At another conference of four hundred Superintendents, attended at Abbott’s suggestion by forty high school students, one 15-year-old girl faced that grand and intimidating audience and said: “You teachers bore us.  You treat education rather like a pre-packaged TV dinner.  You tell us to go to the deepfreeze, pull out the appropriate package, read the instruction, take off the wrapper, perforate the cellophane, set the oven to the right temperature and then press the start button.  If we do that properly you’ll give us ten out of ten.  That is what is so boring.  What we would far prefer is to invent the recipe for ourselves, go out and find the ingredients, work out how to mix them and then how to cook them.  If the result was only just edible and you only gave us five out of ten we would feel proud that it was we that had actually made it, and then we would want to know how to improve it”.

At another conference on an island off Vancouver a 17-year-old boy confused, amused and deeply impressed a large multi-aged audience one evening by saying “Surely the reason parents have children is to help the parents grow up?”  The book gives a brilliantly articulated case for the involvement of children and adults working and learning together at all ages.

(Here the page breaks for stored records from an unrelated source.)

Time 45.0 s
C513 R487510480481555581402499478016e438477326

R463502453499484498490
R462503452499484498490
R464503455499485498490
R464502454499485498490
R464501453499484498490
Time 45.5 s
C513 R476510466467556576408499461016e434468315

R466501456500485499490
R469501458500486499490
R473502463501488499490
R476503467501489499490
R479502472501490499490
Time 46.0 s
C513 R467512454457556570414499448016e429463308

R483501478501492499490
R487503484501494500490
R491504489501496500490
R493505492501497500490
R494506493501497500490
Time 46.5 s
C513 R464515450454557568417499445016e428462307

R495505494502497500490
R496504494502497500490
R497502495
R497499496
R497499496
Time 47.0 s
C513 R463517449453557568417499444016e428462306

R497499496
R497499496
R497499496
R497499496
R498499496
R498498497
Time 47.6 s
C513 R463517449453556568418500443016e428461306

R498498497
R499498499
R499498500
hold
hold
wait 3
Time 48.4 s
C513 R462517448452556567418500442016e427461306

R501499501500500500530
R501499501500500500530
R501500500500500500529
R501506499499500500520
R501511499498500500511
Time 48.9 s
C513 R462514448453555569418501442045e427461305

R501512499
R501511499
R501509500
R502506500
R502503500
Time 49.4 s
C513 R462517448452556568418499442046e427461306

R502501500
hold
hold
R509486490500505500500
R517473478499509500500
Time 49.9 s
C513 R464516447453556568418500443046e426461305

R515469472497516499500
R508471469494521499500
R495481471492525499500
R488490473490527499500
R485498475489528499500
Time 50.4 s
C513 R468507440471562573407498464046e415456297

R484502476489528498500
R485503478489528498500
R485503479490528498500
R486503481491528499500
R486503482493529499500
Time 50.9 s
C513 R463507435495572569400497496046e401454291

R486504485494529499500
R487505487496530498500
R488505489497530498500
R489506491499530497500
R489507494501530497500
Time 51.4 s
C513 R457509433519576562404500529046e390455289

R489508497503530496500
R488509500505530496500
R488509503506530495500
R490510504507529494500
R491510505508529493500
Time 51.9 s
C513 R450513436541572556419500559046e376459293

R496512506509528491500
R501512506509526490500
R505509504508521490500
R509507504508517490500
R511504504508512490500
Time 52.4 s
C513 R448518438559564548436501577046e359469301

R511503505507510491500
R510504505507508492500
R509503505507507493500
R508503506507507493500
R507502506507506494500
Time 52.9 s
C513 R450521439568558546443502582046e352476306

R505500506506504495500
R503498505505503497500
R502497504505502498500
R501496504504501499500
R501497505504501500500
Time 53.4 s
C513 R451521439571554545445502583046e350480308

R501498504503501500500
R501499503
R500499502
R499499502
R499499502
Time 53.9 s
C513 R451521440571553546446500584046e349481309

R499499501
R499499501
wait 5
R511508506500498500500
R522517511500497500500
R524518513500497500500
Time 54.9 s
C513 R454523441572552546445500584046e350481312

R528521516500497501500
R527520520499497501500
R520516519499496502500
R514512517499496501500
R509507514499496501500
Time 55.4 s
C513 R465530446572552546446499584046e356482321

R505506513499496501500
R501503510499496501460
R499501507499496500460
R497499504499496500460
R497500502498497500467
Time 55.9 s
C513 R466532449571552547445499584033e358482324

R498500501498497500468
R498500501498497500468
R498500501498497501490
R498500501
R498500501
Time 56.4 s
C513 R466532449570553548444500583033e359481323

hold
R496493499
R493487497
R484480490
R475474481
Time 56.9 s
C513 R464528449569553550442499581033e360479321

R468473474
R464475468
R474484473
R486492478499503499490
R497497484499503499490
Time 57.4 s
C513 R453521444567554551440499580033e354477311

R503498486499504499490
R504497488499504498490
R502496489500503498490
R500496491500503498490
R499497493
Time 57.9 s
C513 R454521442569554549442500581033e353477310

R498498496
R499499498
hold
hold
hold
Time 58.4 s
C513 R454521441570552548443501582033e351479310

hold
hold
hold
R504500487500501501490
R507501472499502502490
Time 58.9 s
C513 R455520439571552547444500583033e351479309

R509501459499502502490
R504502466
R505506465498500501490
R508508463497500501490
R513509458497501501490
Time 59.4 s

Such a book, and such a vision is what is needed in Canada (as no doubt elsewhere) to create the thoughtful, responsible wise people of the future.  The book is a rare gem, yet two groups of people may not agree.  Abbott and MacTaggart have set their task to draw together and synthesize key findings from a large range of research. Some specialists may feel disappointed that more has not been said about their own disciplines.  From an epistemological perspective, Abbott avoids the reductionism that would make it hard to see where we are going. That is why we find it so hard to see where we are going; there is perhaps an analogy to the financial crisis in the Fall of  2008 that had easily been foreseen by intelligent generalists, but was invisible to professional economic theorists.

The second group of people who may find this difficult are much like me, school principals, school administrators, administrators, policy makers and politicians.  We sit within, and on top of mighty organisations – schools, colleges, universities, think tanks and Ministries – each of which has become expert in evaluating itself against the criteria each sets for themselves.  We have come to see our jobs as keeping these organisations ticking over in the way each understands.

But suppose, just suppose for a moment, that Abbott and MacTaggart are right, and it is the very design brief for schools, rooted as it is in nineteenth century reductionist theories, and now littered with endless sticking plasters, revisions and accretions of the last hundred years, that has become problematic.  In that case everything else that is built upon it resembles a house built upon shifting sands

Those of us, and there are many, who have given our entire lives to trying to make a creaking system work, hate to have such a mirror held up to our own most sacred assumptions.  Yet progress is only possible if, once or twice in a generation, someone confronts us with an image in the mirror that makes us feel that we have grown old and stale prematurely.  We have to transform ourselves quickly, or surely we will perish.

This, therefore, is a book for those who can dare to be wisely subversive and remind themselves that “knowing what we now know we no longer have the moral authority to carry on doing what we were once doing”.

All I can do, as a Canadian and a person involved on the international scene, is to urge all my colleagues to read this most carefully.  Personally we have each to look very carefully into that mirror and ask ourselves whether, through not keeping our eyes wide enough open to what is going on around us, we have actually allowed ourselves to become part of the problem.  Once we recognise that we can then become part of the solution.  That will be exciting; uncomfortable, confusing and problematic but, remember this, “In times of change learners inherit the earth while the learned find themselves beautifully equipped for a world that no longer exists” (Eric Heffer).